The camp was run by bin Laden's deputy Qari Saifullah who occupied an
Italian-style mansion with its own swimming pool on a small hill behind
the camp. The barracks were divided into various sections. Rooms served
as offices with filing cabinets, electronic equipment repair sections
and ammunition depots, some still littered with belted, light machine-gun
rounds, live grenades and rockets. While the Taliban enforced their medievalism
in Afghanistan and farmers cultivated wheat and barley in the scenic valley,
the camp was raising its own lethal crop: 500-1,000 recruits were trained
at a time in courses lasting up to six weeks.
It was a simple, spartan lifestyle: recruits woke up at dawn, said their
prayers and did exercises which included push-ups, jogging and running
up hillsides. After breakfast they began their training which lasted until
noon. The course was divided, in a macabre replica of all conventional
science courses, into theory and practicals. Students squatted in open
compounds scribbling in Urdu and Arabic on regular ruled notebooks as
teachers taught their sciences-not the workings of the solar system or
the fragile biology of a flower, but analyses of all major infantry weapons,
from AK-47s, rocket-propelled grenades and mortars to surface-to-air missiles,
and the very elementary physics and chemistry used to work them.

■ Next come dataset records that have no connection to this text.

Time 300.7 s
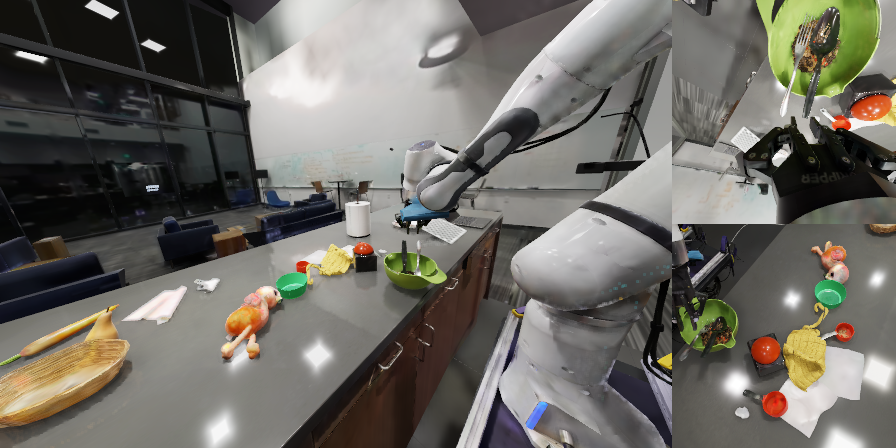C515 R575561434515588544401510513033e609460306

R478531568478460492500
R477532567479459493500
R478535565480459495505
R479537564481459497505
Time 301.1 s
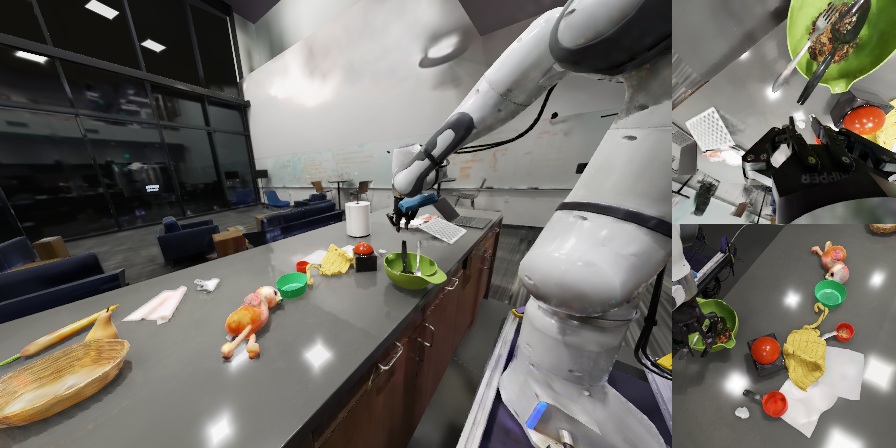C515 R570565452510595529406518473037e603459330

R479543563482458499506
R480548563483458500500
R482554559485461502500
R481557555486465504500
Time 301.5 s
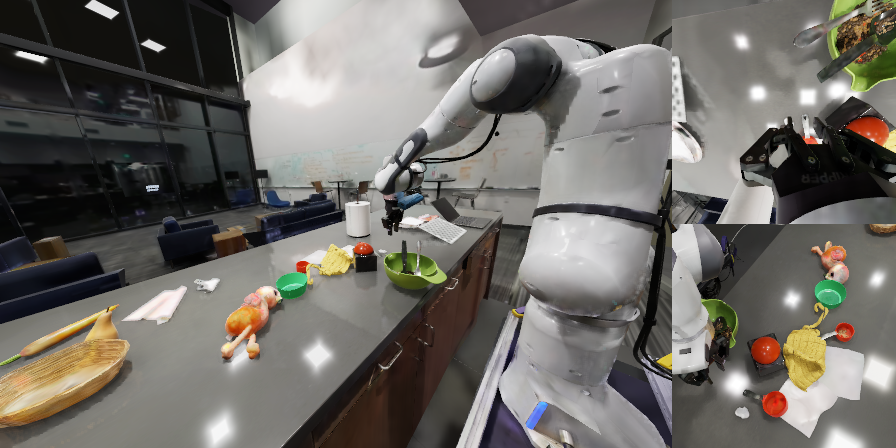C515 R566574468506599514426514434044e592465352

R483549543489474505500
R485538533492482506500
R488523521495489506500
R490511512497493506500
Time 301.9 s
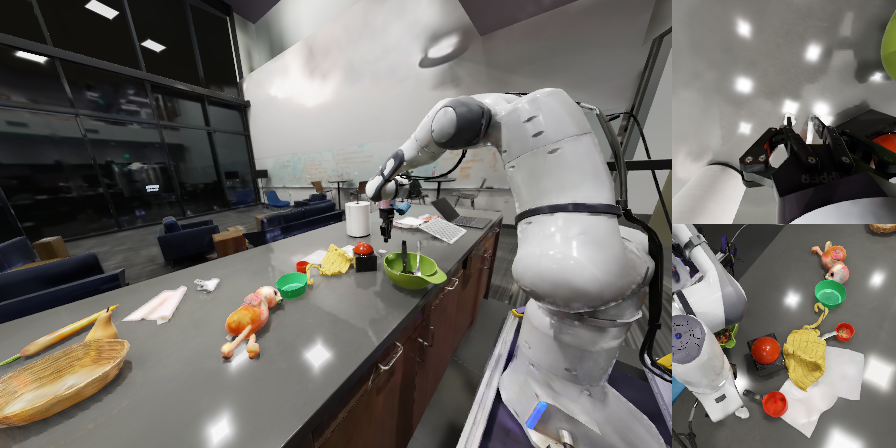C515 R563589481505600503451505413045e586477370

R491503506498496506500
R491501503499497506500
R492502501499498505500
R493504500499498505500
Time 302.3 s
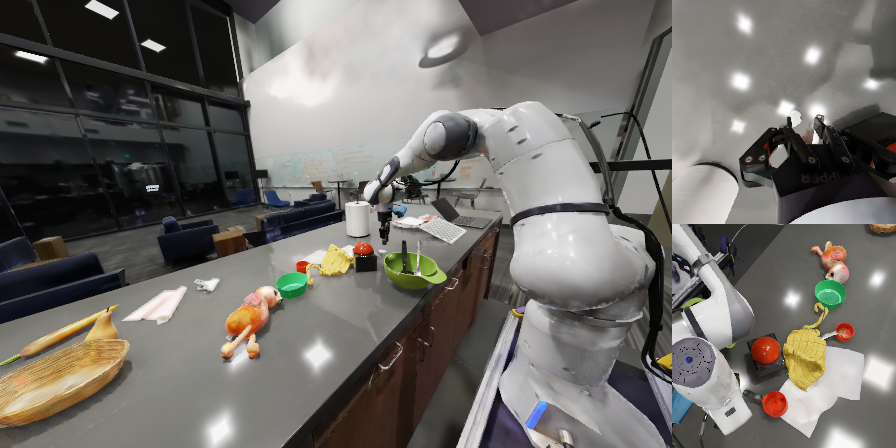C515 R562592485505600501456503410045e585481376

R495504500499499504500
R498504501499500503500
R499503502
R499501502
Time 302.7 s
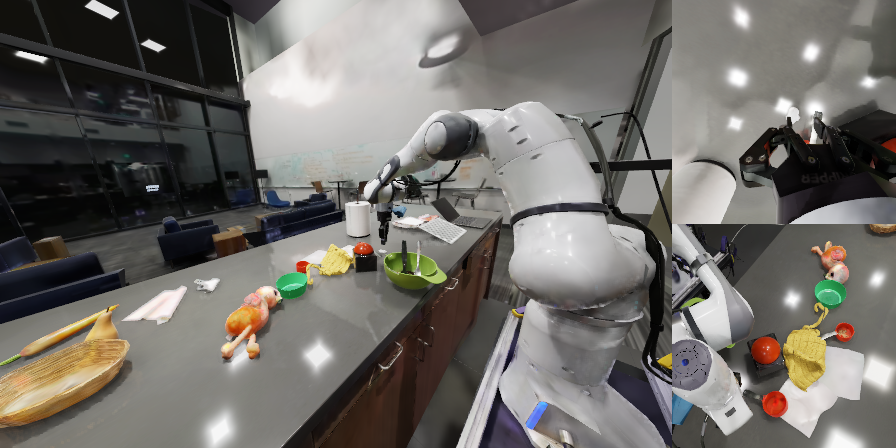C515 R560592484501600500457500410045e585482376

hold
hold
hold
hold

Bin Laden is said to have visited Rishkhor several times in the past
few years but locals say they never saw him. "We were never allowed
anywhere near the camp when he visited," says Mohammed Haya, a wizened
old villager.
Who were the recruits who attended these camps? The answer lies deep
in the Panjshir Valley, in the mud-walled Barak Jail ringed by steep ridges
of the Hindu Kush. The jail holds nearly 100 Taliban fighters, including
Pakistanis, Arabs, Chechens and even an Uighur from China's Xinjiang province.

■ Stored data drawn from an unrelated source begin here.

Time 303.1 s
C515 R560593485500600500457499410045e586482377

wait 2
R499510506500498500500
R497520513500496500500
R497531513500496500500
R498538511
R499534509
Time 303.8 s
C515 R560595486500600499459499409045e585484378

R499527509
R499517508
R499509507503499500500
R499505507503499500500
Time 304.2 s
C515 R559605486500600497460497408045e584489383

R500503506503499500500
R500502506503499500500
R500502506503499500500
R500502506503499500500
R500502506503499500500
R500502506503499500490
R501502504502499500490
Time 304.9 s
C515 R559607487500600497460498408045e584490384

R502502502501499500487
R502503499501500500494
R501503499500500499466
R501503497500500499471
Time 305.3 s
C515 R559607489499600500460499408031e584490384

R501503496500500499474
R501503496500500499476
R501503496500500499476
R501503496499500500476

All sport turbans and regulation long beards. Among many, like Salahuddin
Khalid, 27, a Pakistani from Chagai trained in camps in southern Afghanistan,
the flame of jehad still flickers. Khalid, whose beard and thick-rimmed
spectacles lend him the air of an Islamic scholar, agrees the war in Afghanistan
is over. But he has already begun looking east. He smiles at his Indian
visitors, "Hame aur bhi jang ladni hai. Iske baad hum Kashmir jaayenge.
(We have to fight more battles. After this we will go to Kashmir.)"
The universities of terror may have been smashed, but Rishkhor's alumni
have proved to be adept and apt pupils. Where they choose to use the lessons
learnt must now be the biggest worry of the civilised world.